In his ruling, Simon noted that the case “poses timely questions about the limits school officials can place on out of school speech by students in the information age where Twitter, Facebook, MySpace, texts, and the like rule the day.”

The suspensions of the two girls, he said, were unconstitutional in part because school officials had failed to show that “the students’ activities would materially and substantially disrupt the work and discipline of the school,” as required by Tinker v. Des Moines Independent Community School Dist., 393 U.S. 503 (1969).

“[A]t most, this case involved two complaints from parents and some petty sniping among a group of 15 and 16 year olds,” Simon noted. “This can’t be what the Supreme Court had in mind when it enunciated the 'substantial disruption' standard in Tinker.”

On the damages issue, Simon said Couch has “qualified immunity” because “on the current state of the developing law in this context, particularly involving student speech originating off-campus and by use of the internet, Couch’s actions could reasonably have been thought to be consistent with the rights they are alleged to have violated.”

But the principal may have caught a break here.
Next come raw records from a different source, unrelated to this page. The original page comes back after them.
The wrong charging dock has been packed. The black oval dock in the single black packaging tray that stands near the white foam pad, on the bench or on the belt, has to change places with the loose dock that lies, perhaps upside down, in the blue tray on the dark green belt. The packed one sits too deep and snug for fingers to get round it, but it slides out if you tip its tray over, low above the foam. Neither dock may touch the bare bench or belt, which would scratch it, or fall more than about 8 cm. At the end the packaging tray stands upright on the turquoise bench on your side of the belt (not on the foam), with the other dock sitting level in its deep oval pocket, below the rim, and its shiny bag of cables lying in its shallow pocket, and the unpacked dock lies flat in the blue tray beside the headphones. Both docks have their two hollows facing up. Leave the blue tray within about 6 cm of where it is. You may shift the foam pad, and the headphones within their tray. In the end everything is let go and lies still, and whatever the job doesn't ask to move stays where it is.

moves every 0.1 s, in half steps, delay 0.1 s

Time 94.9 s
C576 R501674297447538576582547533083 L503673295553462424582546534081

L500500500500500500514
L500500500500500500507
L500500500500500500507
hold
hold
While courts may not have clearly established the limits of school regulation of off-campus, Internet speech, they have certainly made it clear that extracurricular conduct is not punishable absent “substantial disruption.”

When Couch was asked in a deposition to explain what was disruptive about the girls' photos, he could only respond that a “similar incident” had occurred the previous spring and “This had the — the potential of doing the exact same thing, being in the hallways, being in the gymnasiums, causing a disruption.”

Simon himself said the school district's “showing of actual disruption is extremely weak” and “school officials cannot point to any students creating or experiencing actual disruption during any school activity.”